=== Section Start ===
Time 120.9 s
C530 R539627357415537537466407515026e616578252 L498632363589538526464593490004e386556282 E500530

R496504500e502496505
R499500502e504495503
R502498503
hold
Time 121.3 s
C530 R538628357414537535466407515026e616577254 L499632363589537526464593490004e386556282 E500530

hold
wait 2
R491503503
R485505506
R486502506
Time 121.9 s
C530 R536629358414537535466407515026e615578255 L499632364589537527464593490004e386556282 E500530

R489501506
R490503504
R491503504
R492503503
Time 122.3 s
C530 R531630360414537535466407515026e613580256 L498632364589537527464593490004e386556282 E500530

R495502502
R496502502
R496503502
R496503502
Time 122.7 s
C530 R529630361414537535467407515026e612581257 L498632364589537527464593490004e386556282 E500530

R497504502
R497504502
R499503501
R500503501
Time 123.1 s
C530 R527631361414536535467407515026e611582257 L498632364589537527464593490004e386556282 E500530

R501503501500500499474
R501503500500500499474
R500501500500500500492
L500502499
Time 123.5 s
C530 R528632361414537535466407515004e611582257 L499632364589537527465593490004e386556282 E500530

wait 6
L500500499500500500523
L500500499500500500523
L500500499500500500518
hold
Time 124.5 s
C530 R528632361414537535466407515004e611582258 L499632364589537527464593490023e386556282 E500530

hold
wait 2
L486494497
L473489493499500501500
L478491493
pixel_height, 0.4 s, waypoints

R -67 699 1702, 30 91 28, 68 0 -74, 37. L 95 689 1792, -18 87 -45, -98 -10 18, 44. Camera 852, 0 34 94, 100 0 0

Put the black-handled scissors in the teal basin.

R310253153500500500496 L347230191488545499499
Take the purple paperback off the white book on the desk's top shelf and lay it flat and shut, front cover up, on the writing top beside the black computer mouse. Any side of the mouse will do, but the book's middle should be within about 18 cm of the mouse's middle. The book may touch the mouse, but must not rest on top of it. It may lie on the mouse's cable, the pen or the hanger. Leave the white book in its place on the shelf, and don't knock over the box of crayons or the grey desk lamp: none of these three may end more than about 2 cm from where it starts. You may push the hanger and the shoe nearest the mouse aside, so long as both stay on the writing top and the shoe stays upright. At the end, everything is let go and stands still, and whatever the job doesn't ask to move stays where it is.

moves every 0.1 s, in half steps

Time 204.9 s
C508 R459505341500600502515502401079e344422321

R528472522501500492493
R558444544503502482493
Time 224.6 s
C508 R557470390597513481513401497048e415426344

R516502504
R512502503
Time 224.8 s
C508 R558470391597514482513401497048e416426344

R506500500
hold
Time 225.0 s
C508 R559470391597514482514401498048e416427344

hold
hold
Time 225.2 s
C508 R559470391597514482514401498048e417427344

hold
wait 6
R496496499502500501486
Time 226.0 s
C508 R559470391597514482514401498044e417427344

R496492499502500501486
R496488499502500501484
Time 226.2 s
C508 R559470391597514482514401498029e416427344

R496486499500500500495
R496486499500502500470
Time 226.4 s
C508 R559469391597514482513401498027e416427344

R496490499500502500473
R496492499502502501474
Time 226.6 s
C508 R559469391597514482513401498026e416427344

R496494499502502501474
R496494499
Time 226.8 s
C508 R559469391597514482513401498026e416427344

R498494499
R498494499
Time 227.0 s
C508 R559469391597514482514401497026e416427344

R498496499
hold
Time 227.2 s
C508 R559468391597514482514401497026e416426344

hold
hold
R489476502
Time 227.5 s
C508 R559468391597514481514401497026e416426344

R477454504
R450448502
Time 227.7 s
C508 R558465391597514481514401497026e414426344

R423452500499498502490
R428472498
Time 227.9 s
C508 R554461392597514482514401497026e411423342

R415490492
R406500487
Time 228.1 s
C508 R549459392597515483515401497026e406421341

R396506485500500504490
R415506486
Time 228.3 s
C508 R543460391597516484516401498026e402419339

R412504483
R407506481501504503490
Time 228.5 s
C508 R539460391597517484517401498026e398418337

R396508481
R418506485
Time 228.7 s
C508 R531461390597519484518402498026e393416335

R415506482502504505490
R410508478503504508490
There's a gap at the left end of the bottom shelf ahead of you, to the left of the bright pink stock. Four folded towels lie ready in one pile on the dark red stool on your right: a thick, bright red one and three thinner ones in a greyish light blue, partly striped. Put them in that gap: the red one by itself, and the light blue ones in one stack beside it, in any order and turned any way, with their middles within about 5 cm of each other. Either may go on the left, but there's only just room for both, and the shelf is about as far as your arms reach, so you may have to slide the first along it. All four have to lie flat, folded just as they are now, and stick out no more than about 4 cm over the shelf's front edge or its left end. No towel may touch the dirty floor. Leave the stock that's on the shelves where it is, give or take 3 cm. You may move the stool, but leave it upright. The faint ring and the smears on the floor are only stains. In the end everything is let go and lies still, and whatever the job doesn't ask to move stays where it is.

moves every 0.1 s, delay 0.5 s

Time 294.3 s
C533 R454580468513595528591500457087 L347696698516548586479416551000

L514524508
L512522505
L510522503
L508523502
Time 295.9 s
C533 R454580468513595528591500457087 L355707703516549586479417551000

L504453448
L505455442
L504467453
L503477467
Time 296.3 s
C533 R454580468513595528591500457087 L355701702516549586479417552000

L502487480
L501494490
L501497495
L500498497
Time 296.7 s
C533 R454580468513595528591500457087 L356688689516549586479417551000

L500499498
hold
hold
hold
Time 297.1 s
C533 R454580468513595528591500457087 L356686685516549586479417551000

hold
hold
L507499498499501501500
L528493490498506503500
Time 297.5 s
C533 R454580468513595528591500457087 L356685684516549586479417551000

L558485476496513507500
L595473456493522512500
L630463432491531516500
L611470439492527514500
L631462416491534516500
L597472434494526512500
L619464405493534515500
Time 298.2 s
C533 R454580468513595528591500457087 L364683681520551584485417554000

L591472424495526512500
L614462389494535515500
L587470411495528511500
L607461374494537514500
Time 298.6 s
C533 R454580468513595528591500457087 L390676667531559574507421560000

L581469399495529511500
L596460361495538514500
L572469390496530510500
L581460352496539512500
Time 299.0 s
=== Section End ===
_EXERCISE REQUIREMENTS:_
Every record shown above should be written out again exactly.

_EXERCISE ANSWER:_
Time 120.9 s
C530 R539627357415537537466407515026e616578252 L498632363589538526464593490004e386556282 E500530

R496504500e502496505
R499500502e504495503
R502498503
hold
Time 121.3 s
C530 R538628357414537535466407515026e616577254 L499632363589537526464593490004e386556282 E500530

hold
wait 2
R491503503
R485505506
R486502506
Time 121.9 s
C530 R536629358414537535466407515026e615578255 L499632364589537527464593490004e386556282 E500530

R489501506
R490503504
R491503504
R492503503
Time 122.3 s
C530 R531630360414537535466407515026e613580256 L498632364589537527464593490004e386556282 E500530

R495502502
R496502502
R496503502
R496503502
Time 122.7 s
C530 R529630361414537535467407515026e612581257 L498632364589537527464593490004e386556282 E500530

R497504502
R497504502
R499503501
R500503501
Time 123.1 s
C530 R527631361414536535467407515026e611582257 L498632364589537527464593490004e386556282 E500530

R501503501500500499474
R501503500500500499474
R500501500500500500492
L500502499
Time 123.5 s
C530 R528632361414537535466407515004e611582257 L499632364589537527465593490004e386556282 E500530

wait 6
L500500499500500500523
L500500499500500500523
L500500499500500500518
hold
Time 124.5 s
C530 R528632361414537535466407515004e611582258 L499632364589537527464593490023e386556282 E500530

hold
wait 2
L486494497
L473489493499500501500
L478491493
pixel_height, 0.4 s, waypoints

R -67 699 1702, 30 91 28, 68 0 -74, 37. L 95 689 1792, -18 87 -45, -98 -10 18, 44. Camera 852, 0 34 94, 100 0 0

Put the black-handled scissors in the teal basin.

R310253153500500500496 L347230191488545499499
Take the purple paperback off the white book on the desk's top shelf and lay it flat and shut, front cover up, on the writing top beside the black computer mouse. Any side of the mouse will do, but the book's middle should be within about 18 cm of the mouse's middle. The book may touch the mouse, but must not rest on top of it. It may lie on the mouse's cable, the pen or the hanger. Leave the white book in its place on the shelf, and don't knock over the box of crayons or the grey desk lamp: none of these three may end more than about 2 cm from where it starts. You may push the hanger and the shoe nearest the mouse aside, so long as both stay on the writing top and the shoe stays upright. At the end, everything is let go and stands still, and whatever the job doesn't ask to move stays where it is.

moves every 0.1 s, in half steps

Time 204.9 s
C508 R459505341500600502515502401079e344422321

R528472522501500492493
R558444544503502482493
Time 224.6 s
C508 R557470390597513481513401497048e415426344

R516502504
R512502503
Time 224.8 s
C508 R558470391597514482513401497048e416426344

R506500500
hold
Time 225.0 s
C508 R559470391597514482514401498048e416427344

hold
hold
Time 225.2 s
C508 R559470391597514482514401498048e417427344

hold
wait 6
R496496499502500501486
Time 226.0 s
C508 R559470391597514482514401498044e417427344

R496492499502500501486
R496488499502500501484
Time 226.2 s
C508 R559470391597514482514401498029e416427344

R496486499500500500495
R496486499500502500470
Time 226.4 s
C508 R559469391597514482513401498027e416427344

R496490499500502500473
R496492499502502501474
Time 226.6 s
C508 R559469391597514482513401498026e416427344

R496494499502502501474
R496494499
Time 226.8 s
C508 R559469391597514482513401498026e416427344

R498494499
R498494499
Time 227.0 s
C508 R559469391597514482514401497026e416427344

R498496499
hold
Time 227.2 s
C508 R559468391597514482514401497026e416426344

hold
hold
R489476502
Time 227.5 s
C508 R559468391597514481514401497026e416426344

R477454504
R450448502
Time 227.7 s
C508 R558465391597514481514401497026e414426344

R423452500499498502490
R428472498
Time 227.9 s
C508 R554461392597514482514401497026e411423342

R415490492
R406500487
Time 228.1 s
C508 R549459392597515483515401497026e406421341

R396506485500500504490
R415506486
Time 228.3 s
C508 R543460391597516484516401498026e402419339

R412504483
R407506481501504503490
Time 228.5 s
C508 R539460391597517484517401498026e398418337

R396508481
R418506485
Time 228.7 s
C508 R531461390597519484518402498026e393416335

R415506482502504505490
R410508478503504508490
There's a gap at the left end of the bottom shelf ahead of you, to the left of the bright pink stock. Four folded towels lie ready in one pile on the dark red stool on your right: a thick, bright red one and three thinner ones in a greyish light blue, partly striped. Put them in that gap: the red one by itself, and the light blue ones in one stack beside it, in any order and turned any way, with their middles within about 5 cm of each other. Either may go on the left, but there's only just room for both, and the shelf is about as far as your arms reach, so you may have to slide the first along it. All four have to lie flat, folded just as they are now, and stick out no more than about 4 cm over the shelf's front edge or its left end. No towel may touch the dirty floor. Leave the stock that's on the shelves where it is, give or take 3 cm. You may move the stool, but leave it upright. The faint ring and the smears on the floor are only stains. In the end everything is let go and lies still, and whatever the job doesn't ask to move stays where it is.

moves every 0.1 s, delay 0.5 s

Time 294.3 s
C533 R454580468513595528591500457087 L347696698516548586479416551000

L514524508
L512522505
L510522503
L508523502
Time 295.9 s
C533 R454580468513595528591500457087 L355707703516549586479417551000

L504453448
L505455442
L504467453
L503477467
Time 296.3 s
C533 R454580468513595528591500457087 L355701702516549586479417552000

L502487480
L501494490
L501497495
L500498497
Time 296.7 s
C533 R454580468513595528591500457087 L356688689516549586479417551000

L500499498
hold
hold
hold
Time 297.1 s
C533 R454580468513595528591500457087 L356686685516549586479417551000

hold
hold
L507499498499501501500
L528493490498506503500
Time 297.5 s
C533 R454580468513595528591500457087 L356685684516549586479417551000

L558485476496513507500
L595473456493522512500
L630463432491531516500
L611470439492527514500
L631462416491534516500
L597472434494526512500
L619464405493534515500
Time 298.2 s
C533 R454580468513595528591500457087 L364683681520551584485417554000

L591472424495526512500
L614462389494535515500
L587470411495528511500
L607461374494537514500
Time 298.6 s
C533 R454580468513595528591500457087 L390676667531559574507421560000

L581469399495529511500
L596460361495538514500
L572469390496530510500
L581460352496539512500
Time 299.0 s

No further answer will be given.